Loading...
EKONOMI
Penulis: Melki Pangaribuan 21:05 WIB | Selasa, 02 Agustus 2016

KSPI: Pengangguran Tidak Berkurang Meski Ekonomi Tumbuh

Presiden Konfederasi Serikat Pekerja Indonesia (KSPI), Said Iqbal di Gedung Joang 45, Jakarta, pada hari Senin (31/8/2015). (Foto: Dok. satuharapan.com/Melki Pangaribuan)

JAKARTA, SATUHARAPAN.COM - Konfederasi Serikat Pekerja Indonesia (KSPI) mengklaim dampak pertumbuhan ekonomi di Indonesia hanya dinikmati oleh masyarakat kalangan menengah ke atas.

"Kalau ekonomi tumbuh pengangguran tidak berkurang, buat apa pertumbuhan ekonomi.
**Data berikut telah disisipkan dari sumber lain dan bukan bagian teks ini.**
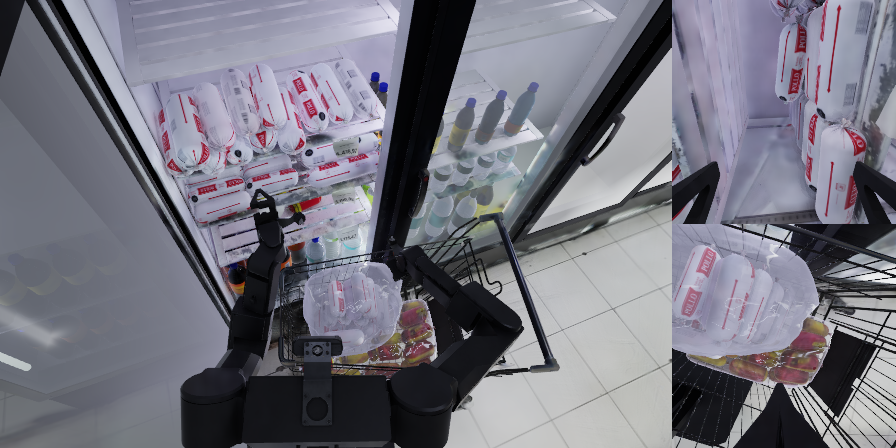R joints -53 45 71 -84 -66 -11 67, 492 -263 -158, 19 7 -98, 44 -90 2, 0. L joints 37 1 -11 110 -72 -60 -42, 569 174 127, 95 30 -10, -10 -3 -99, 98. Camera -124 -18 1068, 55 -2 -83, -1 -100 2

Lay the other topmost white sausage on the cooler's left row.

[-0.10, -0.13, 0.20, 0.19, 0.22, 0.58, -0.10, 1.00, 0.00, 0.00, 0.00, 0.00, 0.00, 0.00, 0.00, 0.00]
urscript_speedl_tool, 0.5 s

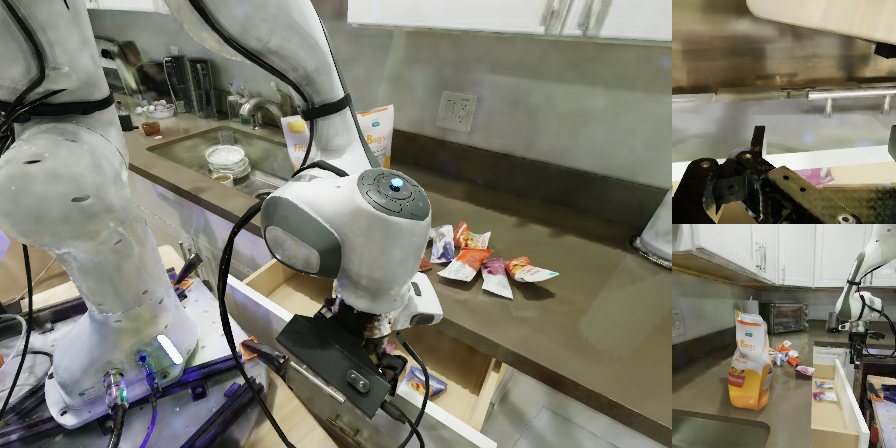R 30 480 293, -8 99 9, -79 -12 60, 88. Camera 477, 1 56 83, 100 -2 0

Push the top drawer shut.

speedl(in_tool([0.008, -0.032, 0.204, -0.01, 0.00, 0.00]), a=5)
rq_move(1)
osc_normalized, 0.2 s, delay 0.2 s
Berarti pertumbuhan ekonomi itu hanya dinikmati oleh kalangan menengah ke atas. Kalangan menengah ke bawah tidak menikmati pertumbuhan ekonomi," kata Presiden KSPI Said Iqbal dalam Seminar Nasional "Efek Domino Serbuan Tenaga Kerja Asing", Jakarta, hari Selasa (2/8).

Pertumbuhan ekonomi Indonesia pada 2015 sebesar 4,79 persen dan pada saat ini meningkat menjadi 4,9 persen di 2016.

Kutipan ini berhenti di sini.